Es ist ein Experiment. Eine Erfahrung. Ein Erlebnis. Und für drei von vieren ein Erstkontakt mit einer ihnen bis dahin fremden Sportart. Golf. Der ehemalige zwölffache Schwimm-Weltmeister Thomas Lurz (37), der zweimalige Olympia-Fechter Dieter Schneider (58), die Kabarettistin Birgit Süß (52) und die Sportredakteurin Natalie Greß (40) wollen zusammen herausfinden, ob der Spaß im wahrsten Sinne des Wortes oder doch eher im übertragenen ein Loch hat. In zwölf Übungsstunden innerhalb von vier Wochen erarbeitet sich das Quartett im Golf Club Würzburg (GCW) die Platzreife, also die Berechtigung, auf einer Golfanlage spielen zu dürfen.
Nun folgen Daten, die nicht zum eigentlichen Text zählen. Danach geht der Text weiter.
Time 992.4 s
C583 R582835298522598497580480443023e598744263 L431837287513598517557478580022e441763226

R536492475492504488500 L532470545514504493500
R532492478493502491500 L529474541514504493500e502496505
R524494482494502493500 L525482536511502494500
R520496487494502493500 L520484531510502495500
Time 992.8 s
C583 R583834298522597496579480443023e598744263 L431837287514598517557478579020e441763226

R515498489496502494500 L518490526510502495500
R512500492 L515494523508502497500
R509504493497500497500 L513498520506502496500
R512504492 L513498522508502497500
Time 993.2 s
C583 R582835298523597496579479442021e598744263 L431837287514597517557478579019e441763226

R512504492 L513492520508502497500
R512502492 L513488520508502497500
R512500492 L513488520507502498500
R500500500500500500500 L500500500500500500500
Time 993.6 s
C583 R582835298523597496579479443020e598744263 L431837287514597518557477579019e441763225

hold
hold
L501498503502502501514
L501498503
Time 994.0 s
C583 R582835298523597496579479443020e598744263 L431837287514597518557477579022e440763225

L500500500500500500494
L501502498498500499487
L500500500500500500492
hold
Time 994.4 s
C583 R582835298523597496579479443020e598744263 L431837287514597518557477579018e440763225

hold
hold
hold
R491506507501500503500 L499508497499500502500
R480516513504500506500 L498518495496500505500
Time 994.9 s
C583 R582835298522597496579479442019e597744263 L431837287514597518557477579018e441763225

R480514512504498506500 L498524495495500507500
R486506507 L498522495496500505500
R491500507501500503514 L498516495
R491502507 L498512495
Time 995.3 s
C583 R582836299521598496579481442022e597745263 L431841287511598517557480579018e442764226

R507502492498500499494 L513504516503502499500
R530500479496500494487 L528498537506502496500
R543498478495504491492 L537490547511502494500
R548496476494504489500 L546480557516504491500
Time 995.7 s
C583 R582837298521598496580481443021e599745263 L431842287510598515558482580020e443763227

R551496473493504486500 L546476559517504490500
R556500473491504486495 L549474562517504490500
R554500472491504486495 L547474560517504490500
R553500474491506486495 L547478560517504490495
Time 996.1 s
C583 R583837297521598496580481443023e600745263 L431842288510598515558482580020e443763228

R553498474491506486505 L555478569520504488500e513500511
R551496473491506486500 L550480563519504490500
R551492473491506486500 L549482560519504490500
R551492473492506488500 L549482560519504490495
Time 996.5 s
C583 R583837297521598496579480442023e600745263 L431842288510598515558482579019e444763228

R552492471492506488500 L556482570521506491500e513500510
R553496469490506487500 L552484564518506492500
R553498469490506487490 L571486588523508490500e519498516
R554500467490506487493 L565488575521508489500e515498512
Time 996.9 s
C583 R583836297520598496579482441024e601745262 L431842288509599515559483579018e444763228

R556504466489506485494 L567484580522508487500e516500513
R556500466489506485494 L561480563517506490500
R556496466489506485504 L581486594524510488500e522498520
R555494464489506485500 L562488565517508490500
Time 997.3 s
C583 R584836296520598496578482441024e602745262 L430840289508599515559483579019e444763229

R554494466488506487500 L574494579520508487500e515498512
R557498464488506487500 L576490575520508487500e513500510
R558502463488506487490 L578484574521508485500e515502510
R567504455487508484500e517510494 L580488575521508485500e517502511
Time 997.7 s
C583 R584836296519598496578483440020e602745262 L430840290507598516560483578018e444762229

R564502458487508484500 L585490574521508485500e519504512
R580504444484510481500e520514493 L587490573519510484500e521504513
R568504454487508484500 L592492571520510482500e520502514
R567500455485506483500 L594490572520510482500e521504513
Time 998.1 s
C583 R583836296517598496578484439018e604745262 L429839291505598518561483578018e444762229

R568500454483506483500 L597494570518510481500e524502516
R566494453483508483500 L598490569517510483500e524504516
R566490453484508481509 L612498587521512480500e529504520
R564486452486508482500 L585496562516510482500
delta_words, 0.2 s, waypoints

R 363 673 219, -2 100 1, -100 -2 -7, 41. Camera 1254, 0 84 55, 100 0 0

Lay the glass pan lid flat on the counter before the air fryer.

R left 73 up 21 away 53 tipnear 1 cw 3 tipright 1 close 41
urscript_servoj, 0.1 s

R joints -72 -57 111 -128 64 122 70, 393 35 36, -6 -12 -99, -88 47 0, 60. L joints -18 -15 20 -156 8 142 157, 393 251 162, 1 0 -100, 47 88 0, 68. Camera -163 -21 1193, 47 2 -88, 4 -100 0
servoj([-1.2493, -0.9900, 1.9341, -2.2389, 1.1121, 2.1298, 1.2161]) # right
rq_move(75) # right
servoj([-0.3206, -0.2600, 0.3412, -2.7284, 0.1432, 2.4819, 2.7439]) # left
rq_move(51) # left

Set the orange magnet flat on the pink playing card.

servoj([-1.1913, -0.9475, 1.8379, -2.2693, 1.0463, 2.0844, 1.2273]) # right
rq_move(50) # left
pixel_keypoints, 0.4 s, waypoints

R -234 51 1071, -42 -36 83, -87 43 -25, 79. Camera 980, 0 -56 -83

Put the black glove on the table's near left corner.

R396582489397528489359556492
Es wird in dieser Zeit viel um Haltung gehen – die äußere, von der maßgeblich abhängt, ob der Golfschwung gelingt; aber auch die innere, mit der man zwangsläufig konfrontiert wird. Denn über kaum eine Sportart – seit 2016 ist sie übrigens wieder olympisch – gibt es so viele Stereotype wie über diese. Auch die vier aus der Gruppe, die bis dahin der Generation Nicht-Golf angehört haben, verraten beim Vortreffen ihre Vorurteile.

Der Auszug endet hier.